Like someone else said, if the people who are leaving are just dead weight and are making the whole mood of the chapter negative, they really need to go. Don't only talk about the problems but do something about it. Ask people what they expected from the sisterhood and what are they doing to make sure they get what they wanted from it. A lot of people like to complain about what is wrong, but very few people do anything to actually change it. If people actually committed to spending time with each other on a more social level, then some of your problem will be fixed. Try small group interaction, because sometimes when the group is too large, people have a tendency to just talk to the people who they are use to talking to.

I hope your chapter can find the sisterhood. It might take a while but don't give up.:D

rosejoy 10-17-2002 05:19 PM

I am the PR director for my sorority at the school I graduated from in '96. we are in the process of a massive reorganization.

My chapter, which was going really strong and getting great girls went through a lot of trouble this past spring. They had won the Chapter of Excellence award two years in a row before this and were very successful in rush.

Girls were not paying their house dues and nothing was really being done to enforce it. It got to where fifteen thousand dollars was owed. When they finally tried to enforce it and confront the girls not paying up a lot of girls abanndoned ship. Many started rumors that the house was going to torn down, etc, and that our chartr would be taken away.

It only starts with a few bad eggs. Hang in there. We had another sorority here that only had half of campus total when I went through and they are at the top now. the strong in sisterhood will survive!

AchtungBaby80 10-17-2002 05:40 PM

Quote:

Originally posted by zchi2
Like someone else said, if the people who are leaving are just dead weight and are making the whole mood of the chapter negative, they really need to go.
Oh, yeah, that's so true! Been there and done that. Thankfully, our "dead wood" quit on their own, and this year things are 150% better! :)

ZTABunny 10-17-2002 06:15 PM

Don't worry
 
Almost every chapter has bumps in the road and it passes. What everyone must keep in mind is the reason you joined-- sisterhood and each other. Hang in there and always look to the positive things you can contribute because it will rub off on others. Lead by example and show them what being a sister is all about! :)

Kevin 10-17-2002 08:06 PM

There are a lot of great teambuilding activities you could do.
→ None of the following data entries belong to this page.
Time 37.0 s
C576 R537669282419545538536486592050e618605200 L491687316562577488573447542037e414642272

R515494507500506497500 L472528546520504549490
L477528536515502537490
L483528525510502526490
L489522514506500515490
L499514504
If it's in the budget have a sisterhood retreat. Do a ropes course -- something that forces you to all work together as a team. There are also lots of great excercises.

One that I've done that was particularly good was called a "Circle of Unity" (this one's free so it's particularly good). You just need your group of people.. maybe break up into several smaller groups. You have these questions (if you're interested PM me.. I'll give you the list) and then one by one the people read their answers and then you go around the circle and comment on them. It's stuff like "What is one thing most people don't know about you" or "What is your greatest fear" and "What person had the largest impact on your life."

good stuff.

AlphaSigLana 10-17-2002 10:20 PM

This happens. the dead weight finally left my sorority, at least most of them. nationals is also coming out to talk to all the girls and see if they really want to be in our chapter. My chapter Pres. said that retreat this year was the best we've ever had. My other sisters said the changes in our house are all positive. So once our house started cracking down on late dues etc the dead weight finally left. Just remember we only get hurt by the ones we love! So there will be moments when you don't get along, but the great thing is when you love someone you are more likely to work out the problems.

sbhill2 10-17-2002 11:34 PM

I think a sisterhood retreat might be good but it seems like that might be hard to get people who are uninterested in the chapter to attend. But a ropes course or any kind of team building activity is good. I think I know what you're going through in a way. Try a sisterhood dinner too maybe somewhere right off campus thats cheap and easy. Good luck with everything!